The distinct keyword can only be used to filter all records in the query field that are the same (the record set is the same). If you want to specify a field, it does not work. In addition, the distinct keyword is sorted, Which is inefficient.
Select distinct name from t1 can eliminate duplicate records, but only one field can be taken. Now, the value of id and name must be taken at the same time.
Select distinct id, name from t1 can take multiple fields, but only records with the same values of the two fields can be eliminated.

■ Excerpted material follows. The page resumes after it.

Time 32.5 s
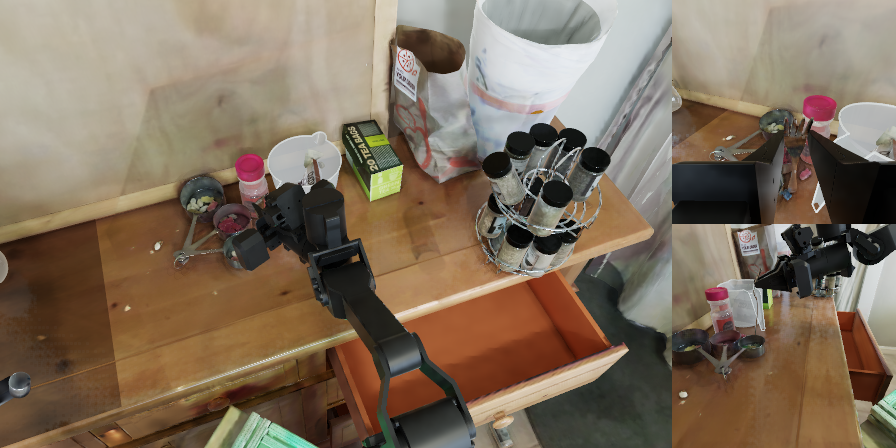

Therefore, you cannot use distinct to achieve the desired effect. You can use group by to solve this problem.
For example, the fields to be displayed are A, B, and C, and the content of field A cannot be repeated. You can use the following statement:
Select A, min (B), min (C), count (*) from [table] where [condition] group by
Having [condition] order by A desc
For better display of the title header, replace select A, min (B), min (C), count (*) with select A as A, min (B) as B, min (C) as C, count (*) as repeated times
The displayed fields and sorting fields must be included in group.
However, the displayed fields include min, max, count, avg, sum, and other Aggregate functions.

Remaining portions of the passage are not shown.